На белой простыне, на благоуханной перине, под вышитым пододеяльником спал бледный, хмурый Владетель, и черная его одежда едва-едва проступала сквозь снежное полотно. Даже спать его укладывали в черном.
В глубине дома, за гардинами, появился Человек-Челюсть с Бородатой Женщиной. Он заскрипел зубами, пугая ошарашенных слуг, и жестом велел им уйти, ибо сам он тоже уходит. Показал рукою на дверь и вышел вслед за ними поискать клоуна. Судя по храпу, клоун был в столовой, спал, прижав к скатерти щеку. Человек-Челюсть взял его за шкирку и понес по лестнице. Бородатая шла за ними, причитая:
— Ай, Челюсть ты, Челюсть, вылитый Злой Разбойник!
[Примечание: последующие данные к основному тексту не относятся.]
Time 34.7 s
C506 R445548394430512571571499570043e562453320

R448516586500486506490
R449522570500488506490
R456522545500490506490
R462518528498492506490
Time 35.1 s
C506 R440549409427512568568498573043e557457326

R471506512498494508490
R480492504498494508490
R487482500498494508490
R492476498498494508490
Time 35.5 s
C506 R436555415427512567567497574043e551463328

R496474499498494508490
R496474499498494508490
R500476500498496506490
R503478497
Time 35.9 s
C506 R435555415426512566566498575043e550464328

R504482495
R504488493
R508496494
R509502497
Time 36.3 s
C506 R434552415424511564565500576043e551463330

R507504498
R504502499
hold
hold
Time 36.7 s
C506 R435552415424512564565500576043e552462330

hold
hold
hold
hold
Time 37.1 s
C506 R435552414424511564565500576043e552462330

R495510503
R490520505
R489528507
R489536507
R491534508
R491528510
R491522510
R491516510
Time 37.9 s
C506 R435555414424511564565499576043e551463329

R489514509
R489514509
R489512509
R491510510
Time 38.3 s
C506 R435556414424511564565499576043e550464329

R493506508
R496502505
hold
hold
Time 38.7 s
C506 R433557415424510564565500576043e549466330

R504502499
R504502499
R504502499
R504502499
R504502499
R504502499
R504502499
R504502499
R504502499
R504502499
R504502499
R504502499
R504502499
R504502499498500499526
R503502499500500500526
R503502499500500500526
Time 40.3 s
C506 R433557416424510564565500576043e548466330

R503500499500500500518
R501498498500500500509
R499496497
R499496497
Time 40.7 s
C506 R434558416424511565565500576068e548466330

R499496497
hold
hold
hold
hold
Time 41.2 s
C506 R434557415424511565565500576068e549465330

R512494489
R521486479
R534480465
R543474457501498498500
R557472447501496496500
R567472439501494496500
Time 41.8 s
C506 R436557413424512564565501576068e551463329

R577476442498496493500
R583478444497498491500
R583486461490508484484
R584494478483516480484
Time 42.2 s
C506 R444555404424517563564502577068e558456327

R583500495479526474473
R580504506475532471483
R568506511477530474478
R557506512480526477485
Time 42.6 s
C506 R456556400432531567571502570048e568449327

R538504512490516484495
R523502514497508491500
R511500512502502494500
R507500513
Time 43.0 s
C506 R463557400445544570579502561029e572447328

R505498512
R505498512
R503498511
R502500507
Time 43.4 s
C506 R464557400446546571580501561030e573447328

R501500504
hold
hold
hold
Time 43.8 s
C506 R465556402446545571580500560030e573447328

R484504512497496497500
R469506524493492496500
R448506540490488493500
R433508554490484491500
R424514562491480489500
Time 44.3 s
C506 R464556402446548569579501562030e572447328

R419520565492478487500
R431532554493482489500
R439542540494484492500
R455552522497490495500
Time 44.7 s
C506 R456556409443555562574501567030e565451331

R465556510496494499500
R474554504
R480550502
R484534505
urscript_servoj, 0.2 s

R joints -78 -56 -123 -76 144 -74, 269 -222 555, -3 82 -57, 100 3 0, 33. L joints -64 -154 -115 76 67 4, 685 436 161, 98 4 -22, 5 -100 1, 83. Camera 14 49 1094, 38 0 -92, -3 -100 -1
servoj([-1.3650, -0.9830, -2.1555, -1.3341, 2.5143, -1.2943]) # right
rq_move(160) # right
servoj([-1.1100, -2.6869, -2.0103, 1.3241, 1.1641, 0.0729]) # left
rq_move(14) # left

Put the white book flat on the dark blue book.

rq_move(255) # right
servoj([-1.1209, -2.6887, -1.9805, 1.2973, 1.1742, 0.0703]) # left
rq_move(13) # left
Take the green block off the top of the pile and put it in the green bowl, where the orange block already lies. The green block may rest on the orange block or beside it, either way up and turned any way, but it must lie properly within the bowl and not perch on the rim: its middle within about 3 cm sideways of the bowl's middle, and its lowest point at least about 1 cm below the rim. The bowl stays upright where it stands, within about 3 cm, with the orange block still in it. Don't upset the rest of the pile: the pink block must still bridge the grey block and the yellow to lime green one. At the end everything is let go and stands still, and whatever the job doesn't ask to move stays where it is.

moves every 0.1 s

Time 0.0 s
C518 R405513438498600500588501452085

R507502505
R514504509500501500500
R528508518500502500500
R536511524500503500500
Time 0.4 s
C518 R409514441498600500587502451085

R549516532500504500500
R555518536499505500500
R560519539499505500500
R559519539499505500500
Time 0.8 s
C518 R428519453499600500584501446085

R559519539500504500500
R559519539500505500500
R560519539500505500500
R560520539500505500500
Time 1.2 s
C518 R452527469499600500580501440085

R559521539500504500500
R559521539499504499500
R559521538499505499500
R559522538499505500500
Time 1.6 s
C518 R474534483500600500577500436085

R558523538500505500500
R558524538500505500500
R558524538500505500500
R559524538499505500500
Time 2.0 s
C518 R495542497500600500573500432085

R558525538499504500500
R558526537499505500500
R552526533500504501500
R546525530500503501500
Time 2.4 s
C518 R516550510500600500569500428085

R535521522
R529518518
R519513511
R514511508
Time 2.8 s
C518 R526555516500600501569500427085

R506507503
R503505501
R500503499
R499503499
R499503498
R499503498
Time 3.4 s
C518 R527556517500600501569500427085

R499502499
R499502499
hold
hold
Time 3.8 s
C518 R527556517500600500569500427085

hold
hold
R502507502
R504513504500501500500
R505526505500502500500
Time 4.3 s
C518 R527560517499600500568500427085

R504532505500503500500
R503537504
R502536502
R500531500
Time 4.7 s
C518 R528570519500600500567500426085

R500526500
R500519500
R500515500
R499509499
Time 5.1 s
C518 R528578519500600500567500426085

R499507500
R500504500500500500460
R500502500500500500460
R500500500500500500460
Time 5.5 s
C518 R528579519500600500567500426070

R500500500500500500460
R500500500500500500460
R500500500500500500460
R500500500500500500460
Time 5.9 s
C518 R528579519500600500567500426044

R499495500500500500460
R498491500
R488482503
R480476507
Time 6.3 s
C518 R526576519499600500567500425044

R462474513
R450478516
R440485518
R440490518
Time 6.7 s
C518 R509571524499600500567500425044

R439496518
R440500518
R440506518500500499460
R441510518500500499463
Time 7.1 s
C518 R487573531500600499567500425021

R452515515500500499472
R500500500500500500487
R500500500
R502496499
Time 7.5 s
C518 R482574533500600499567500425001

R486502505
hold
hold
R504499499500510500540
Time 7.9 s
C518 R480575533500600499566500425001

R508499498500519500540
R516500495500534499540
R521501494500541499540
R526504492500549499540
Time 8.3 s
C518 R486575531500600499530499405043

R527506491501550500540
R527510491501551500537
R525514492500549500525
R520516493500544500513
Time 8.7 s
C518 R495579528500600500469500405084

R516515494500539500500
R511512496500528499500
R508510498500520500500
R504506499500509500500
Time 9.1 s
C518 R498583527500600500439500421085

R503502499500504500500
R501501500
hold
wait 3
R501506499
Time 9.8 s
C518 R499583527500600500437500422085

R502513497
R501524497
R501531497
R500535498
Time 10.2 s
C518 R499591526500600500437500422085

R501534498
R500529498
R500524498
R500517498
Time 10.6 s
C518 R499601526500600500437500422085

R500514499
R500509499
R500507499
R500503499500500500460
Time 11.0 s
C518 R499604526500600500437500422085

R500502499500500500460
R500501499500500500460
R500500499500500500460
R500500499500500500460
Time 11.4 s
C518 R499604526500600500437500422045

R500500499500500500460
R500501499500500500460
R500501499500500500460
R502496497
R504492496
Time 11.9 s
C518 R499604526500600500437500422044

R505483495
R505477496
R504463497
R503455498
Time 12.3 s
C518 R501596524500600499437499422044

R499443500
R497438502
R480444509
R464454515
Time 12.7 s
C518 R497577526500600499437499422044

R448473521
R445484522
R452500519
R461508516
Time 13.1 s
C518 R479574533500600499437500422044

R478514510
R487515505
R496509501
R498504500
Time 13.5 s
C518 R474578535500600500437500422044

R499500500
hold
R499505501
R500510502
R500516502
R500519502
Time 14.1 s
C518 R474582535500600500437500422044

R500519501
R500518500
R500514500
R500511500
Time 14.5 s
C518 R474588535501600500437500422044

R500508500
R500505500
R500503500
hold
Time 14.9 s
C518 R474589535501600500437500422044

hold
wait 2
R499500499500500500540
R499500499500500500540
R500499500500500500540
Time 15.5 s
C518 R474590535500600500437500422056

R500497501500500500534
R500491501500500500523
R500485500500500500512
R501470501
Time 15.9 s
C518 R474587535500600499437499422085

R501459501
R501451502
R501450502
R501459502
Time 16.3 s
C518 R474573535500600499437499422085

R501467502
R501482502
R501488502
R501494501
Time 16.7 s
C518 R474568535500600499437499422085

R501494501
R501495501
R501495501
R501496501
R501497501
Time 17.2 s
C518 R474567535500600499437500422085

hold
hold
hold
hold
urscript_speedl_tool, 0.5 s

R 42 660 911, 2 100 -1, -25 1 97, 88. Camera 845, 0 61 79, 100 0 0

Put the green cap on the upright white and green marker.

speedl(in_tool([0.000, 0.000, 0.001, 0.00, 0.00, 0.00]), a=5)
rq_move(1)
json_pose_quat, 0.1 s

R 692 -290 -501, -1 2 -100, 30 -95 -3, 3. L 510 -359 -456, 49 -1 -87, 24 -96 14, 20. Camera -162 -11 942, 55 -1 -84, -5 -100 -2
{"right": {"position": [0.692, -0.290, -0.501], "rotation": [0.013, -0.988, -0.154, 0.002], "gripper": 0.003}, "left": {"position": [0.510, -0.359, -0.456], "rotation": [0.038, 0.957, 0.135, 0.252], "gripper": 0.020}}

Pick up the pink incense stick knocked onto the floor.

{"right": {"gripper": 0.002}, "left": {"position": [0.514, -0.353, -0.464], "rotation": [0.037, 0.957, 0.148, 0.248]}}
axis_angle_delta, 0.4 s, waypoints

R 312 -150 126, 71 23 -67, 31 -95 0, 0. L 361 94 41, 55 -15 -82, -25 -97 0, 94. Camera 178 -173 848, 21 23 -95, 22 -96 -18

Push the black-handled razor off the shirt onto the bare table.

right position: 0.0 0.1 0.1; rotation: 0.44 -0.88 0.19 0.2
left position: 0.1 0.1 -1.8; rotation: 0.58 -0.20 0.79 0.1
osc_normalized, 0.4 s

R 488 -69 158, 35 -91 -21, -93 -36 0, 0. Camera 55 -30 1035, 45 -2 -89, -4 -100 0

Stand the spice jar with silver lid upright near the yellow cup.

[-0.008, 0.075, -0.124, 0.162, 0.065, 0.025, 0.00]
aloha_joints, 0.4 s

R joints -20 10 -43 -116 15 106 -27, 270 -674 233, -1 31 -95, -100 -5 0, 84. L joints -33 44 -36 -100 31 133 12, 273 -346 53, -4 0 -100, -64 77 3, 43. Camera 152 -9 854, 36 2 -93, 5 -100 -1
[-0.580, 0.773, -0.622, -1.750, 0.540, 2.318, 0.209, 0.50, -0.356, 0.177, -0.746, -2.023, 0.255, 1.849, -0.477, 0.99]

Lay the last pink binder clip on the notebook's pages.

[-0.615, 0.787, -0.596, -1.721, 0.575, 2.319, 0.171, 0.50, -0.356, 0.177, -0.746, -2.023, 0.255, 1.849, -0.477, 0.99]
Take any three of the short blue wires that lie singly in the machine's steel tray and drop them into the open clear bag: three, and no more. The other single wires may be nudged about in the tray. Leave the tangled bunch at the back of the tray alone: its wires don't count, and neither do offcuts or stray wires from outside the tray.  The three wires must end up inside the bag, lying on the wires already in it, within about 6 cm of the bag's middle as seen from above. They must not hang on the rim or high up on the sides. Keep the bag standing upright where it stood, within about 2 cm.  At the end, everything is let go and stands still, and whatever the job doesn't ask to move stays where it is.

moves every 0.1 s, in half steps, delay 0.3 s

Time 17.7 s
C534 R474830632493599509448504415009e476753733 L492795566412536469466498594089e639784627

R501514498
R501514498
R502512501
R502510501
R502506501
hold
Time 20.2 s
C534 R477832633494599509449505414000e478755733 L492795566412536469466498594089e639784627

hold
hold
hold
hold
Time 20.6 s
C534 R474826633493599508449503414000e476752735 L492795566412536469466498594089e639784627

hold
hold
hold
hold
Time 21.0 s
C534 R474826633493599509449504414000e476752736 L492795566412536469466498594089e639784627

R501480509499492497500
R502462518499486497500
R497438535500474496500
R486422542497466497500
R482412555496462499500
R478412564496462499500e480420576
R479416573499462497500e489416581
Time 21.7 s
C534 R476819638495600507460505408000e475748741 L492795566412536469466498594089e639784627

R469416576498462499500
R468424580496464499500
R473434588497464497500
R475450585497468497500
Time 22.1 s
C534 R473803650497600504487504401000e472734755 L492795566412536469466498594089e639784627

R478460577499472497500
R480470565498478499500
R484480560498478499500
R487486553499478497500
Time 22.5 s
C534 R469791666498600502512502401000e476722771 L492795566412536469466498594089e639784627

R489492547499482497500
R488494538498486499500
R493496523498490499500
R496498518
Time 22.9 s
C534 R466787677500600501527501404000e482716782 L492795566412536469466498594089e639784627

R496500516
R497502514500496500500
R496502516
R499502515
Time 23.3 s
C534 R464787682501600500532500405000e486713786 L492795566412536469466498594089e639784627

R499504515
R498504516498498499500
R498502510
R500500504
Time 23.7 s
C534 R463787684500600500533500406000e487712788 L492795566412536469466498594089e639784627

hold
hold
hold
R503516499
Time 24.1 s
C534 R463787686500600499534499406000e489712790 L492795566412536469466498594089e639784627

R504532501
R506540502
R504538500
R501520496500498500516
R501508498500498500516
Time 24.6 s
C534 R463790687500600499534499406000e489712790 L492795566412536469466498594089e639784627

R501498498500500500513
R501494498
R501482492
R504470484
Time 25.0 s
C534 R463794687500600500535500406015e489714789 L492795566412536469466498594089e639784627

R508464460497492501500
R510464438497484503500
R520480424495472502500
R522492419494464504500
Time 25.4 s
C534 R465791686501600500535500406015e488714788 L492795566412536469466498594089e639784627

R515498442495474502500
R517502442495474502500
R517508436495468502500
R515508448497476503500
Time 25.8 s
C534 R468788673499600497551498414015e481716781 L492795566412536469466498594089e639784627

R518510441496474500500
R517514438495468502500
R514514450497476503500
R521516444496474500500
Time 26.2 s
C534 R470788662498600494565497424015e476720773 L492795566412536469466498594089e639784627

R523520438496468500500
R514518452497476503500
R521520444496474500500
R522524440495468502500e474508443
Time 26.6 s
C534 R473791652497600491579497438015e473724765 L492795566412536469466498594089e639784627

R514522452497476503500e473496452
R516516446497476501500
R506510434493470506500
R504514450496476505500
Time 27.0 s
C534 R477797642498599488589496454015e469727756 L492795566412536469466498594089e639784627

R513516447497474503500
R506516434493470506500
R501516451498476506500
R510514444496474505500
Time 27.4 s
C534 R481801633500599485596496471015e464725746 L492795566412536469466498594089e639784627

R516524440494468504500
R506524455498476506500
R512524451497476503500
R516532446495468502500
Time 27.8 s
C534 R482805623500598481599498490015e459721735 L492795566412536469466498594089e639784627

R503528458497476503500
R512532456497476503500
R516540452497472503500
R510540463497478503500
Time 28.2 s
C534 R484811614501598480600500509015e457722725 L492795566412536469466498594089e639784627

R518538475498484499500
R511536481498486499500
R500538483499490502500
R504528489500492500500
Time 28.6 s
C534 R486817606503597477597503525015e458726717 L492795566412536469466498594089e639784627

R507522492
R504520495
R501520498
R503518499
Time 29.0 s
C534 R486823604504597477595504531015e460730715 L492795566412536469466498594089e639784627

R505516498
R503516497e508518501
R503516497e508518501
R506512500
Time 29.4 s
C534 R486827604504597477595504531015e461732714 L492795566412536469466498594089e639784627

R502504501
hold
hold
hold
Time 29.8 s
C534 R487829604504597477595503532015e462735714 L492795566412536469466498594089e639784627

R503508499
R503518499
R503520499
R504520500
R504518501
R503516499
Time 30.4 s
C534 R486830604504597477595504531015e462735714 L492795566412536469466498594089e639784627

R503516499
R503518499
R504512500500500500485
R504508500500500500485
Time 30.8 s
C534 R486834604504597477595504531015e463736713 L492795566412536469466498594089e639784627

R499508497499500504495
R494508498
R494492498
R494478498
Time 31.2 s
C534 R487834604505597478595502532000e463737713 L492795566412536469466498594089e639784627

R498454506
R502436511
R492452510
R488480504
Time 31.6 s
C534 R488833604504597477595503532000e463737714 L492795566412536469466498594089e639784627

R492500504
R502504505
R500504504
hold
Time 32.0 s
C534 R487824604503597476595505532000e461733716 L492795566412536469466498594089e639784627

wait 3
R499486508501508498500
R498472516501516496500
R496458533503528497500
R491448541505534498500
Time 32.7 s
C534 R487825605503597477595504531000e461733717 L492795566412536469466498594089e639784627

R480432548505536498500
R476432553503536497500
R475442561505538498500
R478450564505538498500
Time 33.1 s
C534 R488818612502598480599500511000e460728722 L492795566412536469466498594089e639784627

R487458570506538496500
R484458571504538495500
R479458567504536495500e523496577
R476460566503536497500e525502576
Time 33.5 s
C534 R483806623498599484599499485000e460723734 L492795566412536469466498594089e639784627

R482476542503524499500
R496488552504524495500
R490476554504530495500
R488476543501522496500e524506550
Человек-Челюсть взглянул на нее своими звериными глазами. Сравнить его с самим Отцом! Нет, что за льстивое создание! Он даже не улыбнулся. Великие мира сего бесстрастны, словно мрамор.
XVIII
Земнои шар, на котором катилась крылоногая донья Ана, приминал красноватый песок у небольшого озерца. По воле ласкового бриза волосы ее порхали над раковинами, нет — над листочками ушек, над плечами и спиной. Надир Хранитель сунул голову в кусты, чтобы увенчать гриву цветами. Лапой он отмахивался от бабочек.
Не глядя больше на зрелище, которое могло показаться последним представлением под открытым небом, Мендиверсуа и его люди сели в плоскодонки, чтобы плыть по обмелевшему озеру.
— Встали ни свет ни заря, куклы чертовы! — сказал Мендиверсуа. — Утро из-за них потеряем, это уж точно!
По воде зашлепали весла, большие, как лопата булочника. Большими они только казались, на самом же деле были маленькими, но, отражаясь в воде, удваивались, и грести становилось легче. Рыбаки отплыли от берега. Ветер помогал им. Однако земля была еще близко, благоуханная свежесть деревьев еще достигала их, когда счастливая донья Ана подкатила, едва касаясь ступня ми, голубой, в золотистых звездах шар. С нею, мелькая в пенящейся воде, по берегу двигались лев, Писпис, Укротитель и Владетель сокровищ.
— Я на свадьбу не опоздал? — виновато спросил Владетель.
Ана Табарини. которой китайцы подарили фату, сотканную одной-единственной гусеницей, изящно спрыгнула на землю, не вперед, а назад, чтобы шар покатился к лодкам.